Quality rules decide whether a batch can be written. They are pipeline safety gates, not a replacement for a full data quality platform.

Built-in rules

RuleScopeQuarantine
required_columnsSchema-level presence check.No, abort-only.
not_nullRow-level null check.Yes.
unique_keyDataset-level uniqueness check.No, abort-only.
accepted_valuesRow-level domain check.Yes.
min_rowsDataset-level minimum volume check.No, abort-only.
max_null_ratioColumn-level aggregate check.No, abort-only.
expressionsSQL expression rule.Depends on severity.
customRegistered custom rule.Rule-defined.

Example

quality_rules:
required_columns: [order_id, customer_id, updated_at]
not_null: [order_id, updated_at]
unique_key: [order_id]
min_rows: 1
accepted_values:
status: [open, closed, cancelled]
max_null_ratio:
discount_amount: 0.20
expressions:
- name: non_negative_total
expression: "order_total >= 0"
severity: quarantine
message: "Order total must not be negative."

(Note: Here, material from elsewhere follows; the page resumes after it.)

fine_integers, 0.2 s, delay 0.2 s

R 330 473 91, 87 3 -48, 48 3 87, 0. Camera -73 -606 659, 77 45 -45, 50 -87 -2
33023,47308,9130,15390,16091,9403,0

on_quality_fail: quarantine

Failure actions

fail

Abort the run when a rule fails. Use for curated tables and strict contracts.

warn

Record the failure but continue writing. Use only when the business accepts weak gates.

quarantine

Write invalid rows to quarantine and continue with valid rows when rules can isolate rows.

Abort-only escalation

Dataset-level failures such as missing columns, duplicate keys or too few rows fail even when quarantine is requested.

Performance model

ContractForge consolidates quality aggregates to avoid one Spark action per rule. Quarantine row extraction still requires an action because rejected rows must be materialized.

Custom rules

Use the custom quality registry when a rule is reusable across projects. Keep custom rules deterministic and return explicit metadata; avoid hidden writes or external side effects.